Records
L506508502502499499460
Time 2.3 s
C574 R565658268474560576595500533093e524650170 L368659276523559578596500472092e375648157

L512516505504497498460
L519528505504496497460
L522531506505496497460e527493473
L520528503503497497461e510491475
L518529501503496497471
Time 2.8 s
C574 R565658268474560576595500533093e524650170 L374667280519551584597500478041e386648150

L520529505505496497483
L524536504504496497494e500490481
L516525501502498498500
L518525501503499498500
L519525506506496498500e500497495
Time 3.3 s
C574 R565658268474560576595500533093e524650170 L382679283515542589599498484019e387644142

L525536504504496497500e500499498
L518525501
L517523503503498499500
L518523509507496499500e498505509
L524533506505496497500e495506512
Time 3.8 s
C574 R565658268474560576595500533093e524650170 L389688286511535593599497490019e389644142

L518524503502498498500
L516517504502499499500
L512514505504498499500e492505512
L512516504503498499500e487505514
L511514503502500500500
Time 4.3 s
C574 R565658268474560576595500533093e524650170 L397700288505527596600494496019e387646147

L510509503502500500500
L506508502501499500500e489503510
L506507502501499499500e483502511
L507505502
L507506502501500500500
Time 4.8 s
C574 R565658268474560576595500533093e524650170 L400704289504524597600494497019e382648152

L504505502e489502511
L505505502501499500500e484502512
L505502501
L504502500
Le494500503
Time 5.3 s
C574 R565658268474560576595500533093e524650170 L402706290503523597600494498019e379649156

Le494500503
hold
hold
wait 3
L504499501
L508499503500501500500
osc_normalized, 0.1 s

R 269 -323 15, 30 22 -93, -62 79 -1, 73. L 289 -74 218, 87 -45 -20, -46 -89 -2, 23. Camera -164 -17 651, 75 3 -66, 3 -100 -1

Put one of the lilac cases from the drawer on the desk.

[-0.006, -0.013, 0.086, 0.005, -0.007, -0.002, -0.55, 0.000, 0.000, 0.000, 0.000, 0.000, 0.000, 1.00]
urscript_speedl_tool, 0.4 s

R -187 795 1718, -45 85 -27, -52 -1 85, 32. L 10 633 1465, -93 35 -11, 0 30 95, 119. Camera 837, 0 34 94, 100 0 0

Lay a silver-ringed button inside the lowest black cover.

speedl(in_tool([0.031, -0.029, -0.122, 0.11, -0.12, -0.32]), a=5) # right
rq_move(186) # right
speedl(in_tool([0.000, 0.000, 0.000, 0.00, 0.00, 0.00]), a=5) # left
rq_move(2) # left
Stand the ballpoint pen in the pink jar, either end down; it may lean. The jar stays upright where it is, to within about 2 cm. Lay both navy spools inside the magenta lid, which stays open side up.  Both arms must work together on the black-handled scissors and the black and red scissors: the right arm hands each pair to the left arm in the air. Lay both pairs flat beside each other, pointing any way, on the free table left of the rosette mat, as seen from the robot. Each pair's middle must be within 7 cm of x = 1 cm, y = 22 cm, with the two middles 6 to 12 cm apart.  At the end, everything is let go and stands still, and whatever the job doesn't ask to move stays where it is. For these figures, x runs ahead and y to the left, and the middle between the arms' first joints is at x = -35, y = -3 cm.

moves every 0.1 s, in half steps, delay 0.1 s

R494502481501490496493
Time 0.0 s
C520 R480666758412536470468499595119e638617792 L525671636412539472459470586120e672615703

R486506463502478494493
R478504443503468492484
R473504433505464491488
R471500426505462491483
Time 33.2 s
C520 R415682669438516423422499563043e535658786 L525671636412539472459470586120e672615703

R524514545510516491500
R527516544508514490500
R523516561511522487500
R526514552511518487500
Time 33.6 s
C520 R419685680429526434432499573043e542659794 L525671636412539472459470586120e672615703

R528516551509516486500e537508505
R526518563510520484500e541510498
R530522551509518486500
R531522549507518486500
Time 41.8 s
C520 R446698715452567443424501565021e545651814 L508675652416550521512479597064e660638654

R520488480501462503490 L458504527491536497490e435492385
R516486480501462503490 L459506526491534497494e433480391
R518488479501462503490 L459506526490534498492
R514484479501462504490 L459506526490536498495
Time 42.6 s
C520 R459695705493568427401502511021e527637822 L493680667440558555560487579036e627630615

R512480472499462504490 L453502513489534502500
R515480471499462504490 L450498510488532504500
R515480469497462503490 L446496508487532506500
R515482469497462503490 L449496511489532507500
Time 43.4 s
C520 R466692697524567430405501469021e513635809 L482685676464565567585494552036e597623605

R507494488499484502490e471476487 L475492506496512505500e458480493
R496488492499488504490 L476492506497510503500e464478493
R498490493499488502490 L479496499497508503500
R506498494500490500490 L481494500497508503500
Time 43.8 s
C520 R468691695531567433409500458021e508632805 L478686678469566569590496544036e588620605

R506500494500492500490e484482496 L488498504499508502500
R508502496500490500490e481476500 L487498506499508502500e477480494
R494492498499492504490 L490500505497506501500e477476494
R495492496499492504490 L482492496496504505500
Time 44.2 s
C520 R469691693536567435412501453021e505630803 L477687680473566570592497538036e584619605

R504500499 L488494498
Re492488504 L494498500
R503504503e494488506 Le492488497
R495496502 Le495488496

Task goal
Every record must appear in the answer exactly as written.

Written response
L506508502502499499460
Time 2.3 s
C574 R565658268474560576595500533093e524650170 L368659276523559578596500472092e375648157

L512516505504497498460
L519528505504496497460
L522531506505496497460e527493473
L520528503503497497461e510491475
L518529501503496497471
Time 2.8 s
C574 R565658268474560576595500533093e524650170 L374667280519551584597500478041e386648150

L520529505505496497483
L524536504504496497494e500490481
L516525501502498498500
L518525501503499498500
L519525506506496498500e500497495
Time 3.3 s
C574 R565658268474560576595500533093e524650170 L382679283515542589599498484019e387644142

L525536504504496497500e500499498
L518525501
L517523503503498499500
L518523509507496499500e498505509
L524533506505496497500e495506512
Time 3.8 s
C574 R565658268474560576595500533093e524650170 L389688286511535593599497490019e389644142

L518524503502498498500
L516517504502499499500
L512514505504498499500e492505512
L512516504503498499500e487505514
L511514503502500500500
Time 4.3 s
C574 R565658268474560576595500533093e524650170 L397700288505527596600494496019e387646147

L510509503502500500500
L506508502501499500500e489503510
L506507502501499499500e483502511
L507505502
L507506502501500500500
Time 4.8 s
C574 R565658268474560576595500533093e524650170 L400704289504524597600494497019e382648152

L504505502e489502511
L505505502501499500500e484502512
L505502501
L504502500
Le494500503
Time 5.3 s
C574 R565658268474560576595500533093e524650170 L402706290503523597600494498019e379649156

Le494500503
hold
hold
wait 3
L504499501
L508499503500501500500
osc_normalized, 0.1 s

R 269 -323 15, 30 22 -93, -62 79 -1, 73. L 289 -74 218, 87 -45 -20, -46 -89 -2, 23. Camera -164 -17 651, 75 3 -66, 3 -100 -1

Put one of the lilac cases from the drawer on the desk.

[-0.006, -0.013, 0.086, 0.005, -0.007, -0.002, -0.55, 0.000, 0.000, 0.000, 0.000, 0.000, 0.000, 1.00]
urscript_speedl_tool, 0.4 s

R -187 795 1718, -45 85 -27, -52 -1 85, 32. L 10 633 1465, -93 35 -11, 0 30 95, 119. Camera 837, 0 34 94, 100 0 0

Lay a silver-ringed button inside the lowest black cover.

speedl(in_tool([0.031, -0.029, -0.122, 0.11, -0.12, -0.32]), a=5) # right
rq_move(186) # right
speedl(in_tool([0.000, 0.000, 0.000, 0.00, 0.00, 0.00]), a=5) # left
rq_move(2) # left
Stand the ballpoint pen in the pink jar, either end down; it may lean. The jar stays upright where it is, to within about 2 cm. Lay both navy spools inside the magenta lid, which stays open side up.  Both arms must work together on the black-handled scissors and the black and red scissors: the right arm hands each pair to the left arm in the air. Lay both pairs flat beside each other, pointing any way, on the free table left of the rosette mat, as seen from the robot. Each pair's middle must be within 7 cm of x = 1 cm, y = 22 cm, with the two middles 6 to 12 cm apart.  At the end, everything is let go and stands still, and whatever the job doesn't ask to move stays where it is. For these figures, x runs ahead and y to the left, and the middle between the arms' first joints is at x = -35, y = -3 cm.

moves every 0.1 s, in half steps, delay 0.1 s

R494502481501490496493
Time 0.0 s
C520 R480666758412536470468499595119e638617792 L525671636412539472459470586120e672615703

R486506463502478494493
R478504443503468492484
R473504433505464491488
R471500426505462491483
Time 33.2 s
C520 R415682669438516423422499563043e535658786 L525671636412539472459470586120e672615703

R524514545510516491500
R527516544508514490500
R523516561511522487500
R526514552511518487500
Time 33.6 s
C520 R419685680429526434432499573043e542659794 L525671636412539472459470586120e672615703

R528516551509516486500e537508505
R526518563510520484500e541510498
R530522551509518486500
R531522549507518486500
Time 41.8 s
C520 R446698715452567443424501565021e545651814 L508675652416550521512479597064e660638654

R520488480501462503490 L458504527491536497490e435492385
R516486480501462503490 L459506526491534497494e433480391
R518488479501462503490 L459506526490534498492
R514484479501462504490 L459506526490536498495
Time 42.6 s
C520 R459695705493568427401502511021e527637822 L493680667440558555560487579036e627630615

R512480472499462504490 L453502513489534502500
R515480471499462504490 L450498510488532504500
R515480469497462503490 L446496508487532506500
R515482469497462503490 L449496511489532507500
Time 43.4 s
C520 R466692697524567430405501469021e513635809 L482685676464565567585494552036e597623605

R507494488499484502490e471476487 L475492506496512505500e458480493
R496488492499488504490 L476492506497510503500e464478493
R498490493499488502490 L479496499497508503500
R506498494500490500490 L481494500497508503500
Time 43.8 s
C520 R468691695531567433409500458021e508632805 L478686678469566569590496544036e588620605

R506500494500492500490e484482496 L488498504499508502500
R508502496500490500490e481476500 L487498506499508502500e477480494
R494492498499492504490 L490500505497506501500e477476494
R495492496499492504490 L482492496496504505500
Time 44.2 s
C520 R469691693536567435412501453021e505630803 L477687680473566570592497538036e584619605

R504500499 L488494498
Re492488504 L494498500
R503504503e494488506 Le492488497
R495496502 Le495488496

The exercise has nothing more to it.